Although hashtag feminism may seem like an attractive way to promote our social justice activism in an age where we are so connected to social media, we must approach it with the same care and consideration as any other social justice campaign. It is empowering to be able to reach thousands, across the globe, with our messages, by simply using the hashtag. However, this international reach must not simply reinforce the current power systems in place by replicating them. We must actively remain engaged in the practice of questioning our feminisms: Who is benefitting? Who is being silenced? How does hashtag activism translate into enacting political change? Is it commodifying important concepts and theories, such as feminism, or is it promoting understanding, and awareness of complicated issues?
Digital Feminism for South Sudanese
#SouthSudanSurvivors is the first hashtag created by South Sudanese women, especially, in the diaspora in June 2020 to highlight their experiences with sexual harassment, sexual abuse, and sexual assault, especially ones perpetuated by South Sudanese men.

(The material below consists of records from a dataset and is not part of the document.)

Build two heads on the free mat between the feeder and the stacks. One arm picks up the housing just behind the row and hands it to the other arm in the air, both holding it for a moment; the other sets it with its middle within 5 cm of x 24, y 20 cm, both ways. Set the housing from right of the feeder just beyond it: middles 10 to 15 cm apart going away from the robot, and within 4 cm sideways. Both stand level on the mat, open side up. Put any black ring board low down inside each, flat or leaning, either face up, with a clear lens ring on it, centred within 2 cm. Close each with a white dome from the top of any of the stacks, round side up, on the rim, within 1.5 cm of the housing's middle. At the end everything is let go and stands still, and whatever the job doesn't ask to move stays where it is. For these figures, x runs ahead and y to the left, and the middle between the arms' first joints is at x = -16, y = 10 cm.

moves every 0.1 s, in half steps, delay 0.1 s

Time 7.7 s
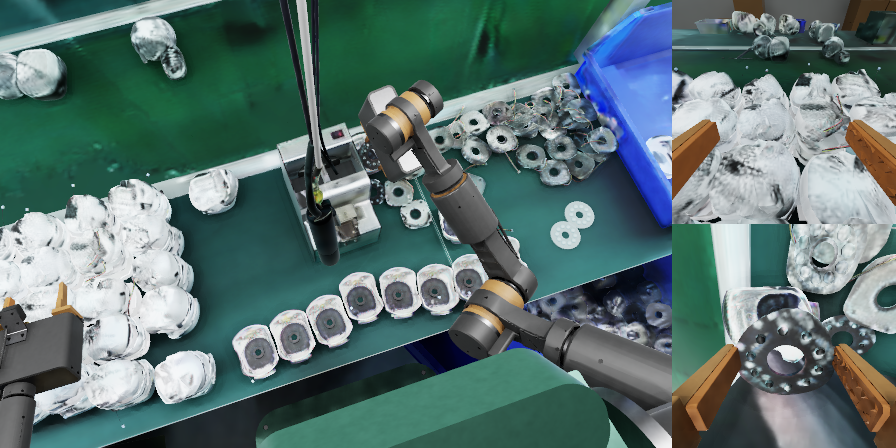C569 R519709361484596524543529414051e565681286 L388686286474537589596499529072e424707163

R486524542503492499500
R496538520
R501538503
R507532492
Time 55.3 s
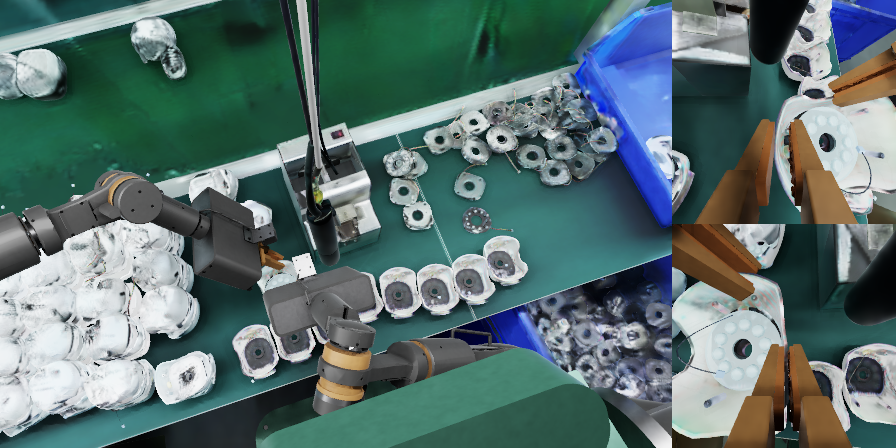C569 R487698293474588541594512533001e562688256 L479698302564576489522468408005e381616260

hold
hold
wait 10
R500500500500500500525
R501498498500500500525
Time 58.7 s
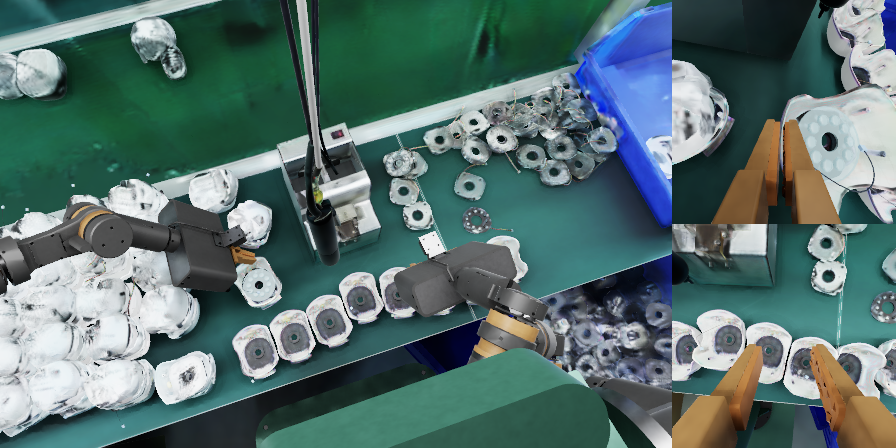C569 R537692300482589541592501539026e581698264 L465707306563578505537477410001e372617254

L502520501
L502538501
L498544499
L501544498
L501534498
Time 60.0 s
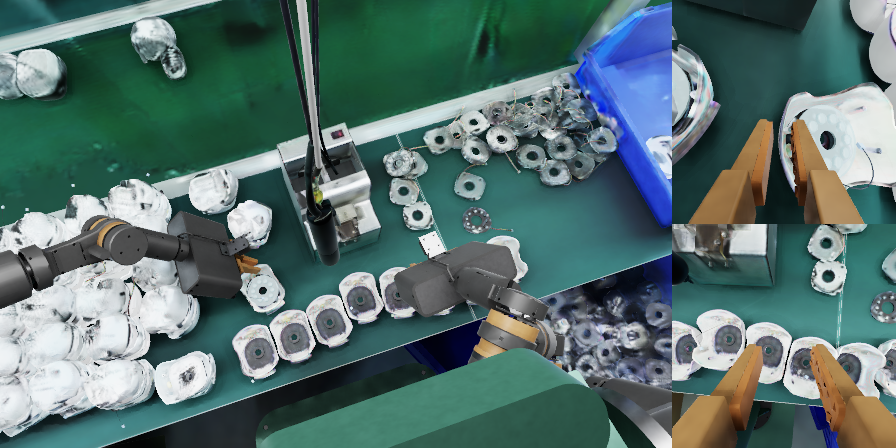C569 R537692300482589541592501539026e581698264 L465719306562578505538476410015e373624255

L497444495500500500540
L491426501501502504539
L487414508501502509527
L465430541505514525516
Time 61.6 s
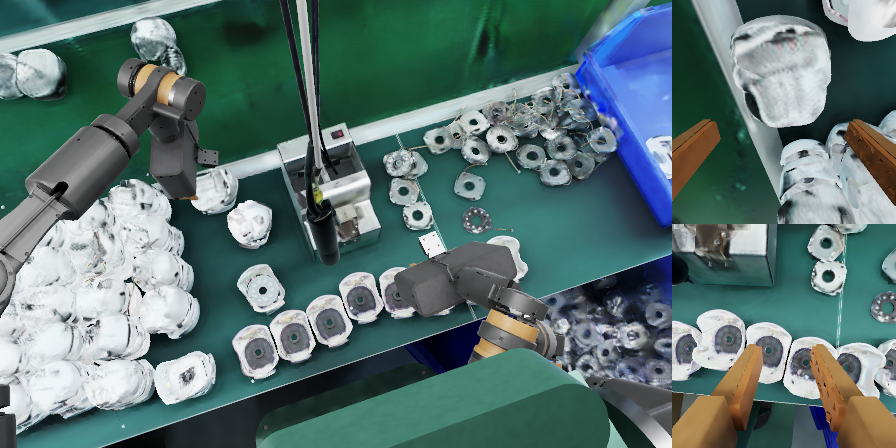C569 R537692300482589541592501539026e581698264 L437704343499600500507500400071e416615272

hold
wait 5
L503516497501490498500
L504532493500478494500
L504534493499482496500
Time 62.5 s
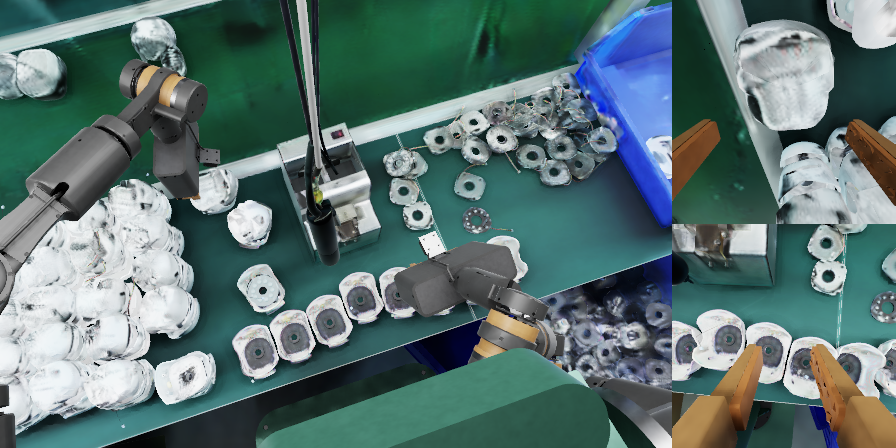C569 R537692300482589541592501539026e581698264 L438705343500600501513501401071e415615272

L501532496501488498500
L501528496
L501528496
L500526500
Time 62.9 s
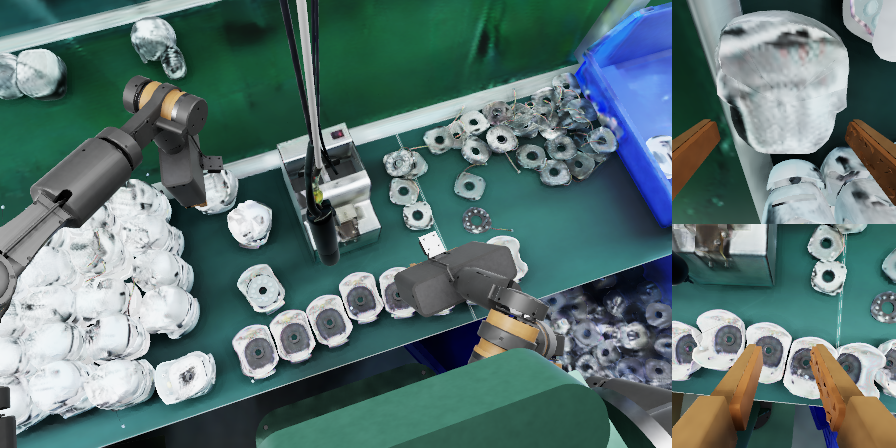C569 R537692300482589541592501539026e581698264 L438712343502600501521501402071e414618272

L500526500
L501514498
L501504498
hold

While sexual harassment, abuse, and assault have encompassed and destroyed our communities and societies, speaking out against such violent acts has always been deemed taboo.
Digital feminism faces two challenges in the South Sudanese context. The first has to do with the long history of the war in the country. During the liberation struggles in which South Sudan fought long and hard to become a sovereign nation, there was a hierarchy of oppression created. It was viewed that the fight for gender rights was not an imminent threat, and that people should focus first and foremost on liberating the country for all before we could think about the struggle for gender and sexual rights. This created a hierarchy of oppressions. This is problematic because we know all forms of oppression are intertwined and we could never weigh and compare one form of oppression to another. The aftermath of this is that now that the country has been politically liberated from Sudan, the feminist fight is now viewed as a foreign concept, especially when those who are practicing come from the diaspora. Had feminism been incorporated into the blueprint of our liberation struggle, we would be in a different place currently: socially, emotionally, and politically.
Next, as a new country with high poverty rates, digital feminism may be viewed as a form of luxury activism because technology itself in the country is a luxury. The high rates of internet costs coupled with expensive prices of smartphones, laptops, cameras, and other forms of technologies build a strong barrier to access. It further means that a portion of the population is excluded when technology, should ideally be accessible to everyone.
The fight for feminism digitally for South Sudanese has ushered in a new wave of young and new activists and planforms to highlight the specific and unique ways in which South Sudanese encounter and combat patriarchy in their everyday lives. This setback only reaffirms the need for a stronger and multifaceted approach to be employed. It also ushers in the idea that digital feminism needs to be coupled with other forms of feminism to yield successful results. One solution would be to go to legislators and members of parliament to draft bills that instruct telecommunication companies to ensure access to technology is affordable. Moreover, it means that feminists need to further interrogate structural and material conditions that inhibit access to technology for all.
All of this goes to say that digital feminism has its place and its value, but just as we are aware of its benefits, we must also remain acutely aware of its potential consequences.